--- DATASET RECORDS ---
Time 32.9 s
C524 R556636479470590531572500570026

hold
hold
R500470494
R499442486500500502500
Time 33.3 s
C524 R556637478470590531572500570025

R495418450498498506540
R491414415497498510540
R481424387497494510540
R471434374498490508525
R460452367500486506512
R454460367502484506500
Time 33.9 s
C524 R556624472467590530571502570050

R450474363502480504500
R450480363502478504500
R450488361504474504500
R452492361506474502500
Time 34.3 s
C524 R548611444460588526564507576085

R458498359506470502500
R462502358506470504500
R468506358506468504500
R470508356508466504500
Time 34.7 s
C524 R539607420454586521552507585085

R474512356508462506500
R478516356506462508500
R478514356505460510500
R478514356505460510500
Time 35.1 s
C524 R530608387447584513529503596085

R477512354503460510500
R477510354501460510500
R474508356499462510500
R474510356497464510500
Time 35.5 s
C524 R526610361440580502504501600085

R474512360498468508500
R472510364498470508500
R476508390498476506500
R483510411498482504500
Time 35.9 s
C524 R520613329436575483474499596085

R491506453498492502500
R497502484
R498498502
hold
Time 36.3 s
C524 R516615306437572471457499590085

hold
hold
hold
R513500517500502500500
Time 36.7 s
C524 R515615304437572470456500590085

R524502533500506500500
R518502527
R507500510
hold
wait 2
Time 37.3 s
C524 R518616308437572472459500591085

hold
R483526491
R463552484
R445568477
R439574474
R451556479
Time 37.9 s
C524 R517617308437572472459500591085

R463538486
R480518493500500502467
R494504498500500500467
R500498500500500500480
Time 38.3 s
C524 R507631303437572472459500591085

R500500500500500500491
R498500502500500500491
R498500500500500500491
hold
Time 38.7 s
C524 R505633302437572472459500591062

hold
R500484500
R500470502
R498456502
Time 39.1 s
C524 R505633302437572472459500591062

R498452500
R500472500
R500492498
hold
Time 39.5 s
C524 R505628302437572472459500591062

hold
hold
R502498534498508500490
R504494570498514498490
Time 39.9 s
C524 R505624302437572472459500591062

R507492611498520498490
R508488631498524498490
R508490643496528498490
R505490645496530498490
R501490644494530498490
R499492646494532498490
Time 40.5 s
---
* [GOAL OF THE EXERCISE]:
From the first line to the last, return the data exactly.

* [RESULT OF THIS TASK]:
Time 32.9 s
C524 R556636479470590531572500570026

hold
hold
R500470494
R499442486500500502500
Time 33.3 s
C524 R556637478470590531572500570025

R495418450498498506540
R491414415497498510540
R481424387497494510540
R471434374498490508525
R460452367500486506512
R454460367502484506500
Time 33.9 s
C524 R556624472467590530571502570050

R450474363502480504500
R450480363502478504500
R450488361504474504500
R452492361506474502500
Time 34.3 s
C524 R548611444460588526564507576085

R458498359506470502500
R462502358506470504500
R468506358506468504500
R470508356508466504500
Time 34.7 s
C524 R539607420454586521552507585085

R474512356508462506500
R478516356506462508500
R478514356505460510500
R478514356505460510500
Time 35.1 s
C524 R530608387447584513529503596085

R477512354503460510500
R477510354501460510500
R474508356499462510500
R474510356497464510500
Time 35.5 s
C524 R526610361440580502504501600085

R474512360498468508500
R472510364498470508500
R476508390498476506500
R483510411498482504500
Time 35.9 s
C524 R520613329436575483474499596085

R491506453498492502500
R497502484
R498498502
hold
Time 36.3 s
C524 R516615306437572471457499590085

hold
hold
hold
R513500517500502500500
Time 36.7 s
C524 R515615304437572470456500590085

R524502533500506500500
R518502527
R507500510
hold
wait 2
Time 37.3 s
C524 R518616308437572472459500591085

hold
R483526491
R463552484
R445568477
R439574474
R451556479
Time 37.9 s
C524 R517617308437572472459500591085

R463538486
R480518493500500502467
R494504498500500500467
R500498500500500500480
Time 38.3 s
C524 R507631303437572472459500591085

R500500500500500500491
R498500502500500500491
R498500500500500500491
hold
Time 38.7 s
C524 R505633302437572472459500591062

hold
R500484500
R500470502
R498456502
Time 39.1 s
C524 R505633302437572472459500591062

R498452500
R500472500
R500492498
hold
Time 39.5 s
C524 R505628302437572472459500591062

hold
hold
R502498534498508500490
R504494570498514498490
Time 39.9 s
C524 R505624302437572472459500591062

R507492611498520498490
R508488631498524498490
R508490643496528498490
R505490645496530498490
R501490644494530498490
R499492646494532498490
Time 40.5 s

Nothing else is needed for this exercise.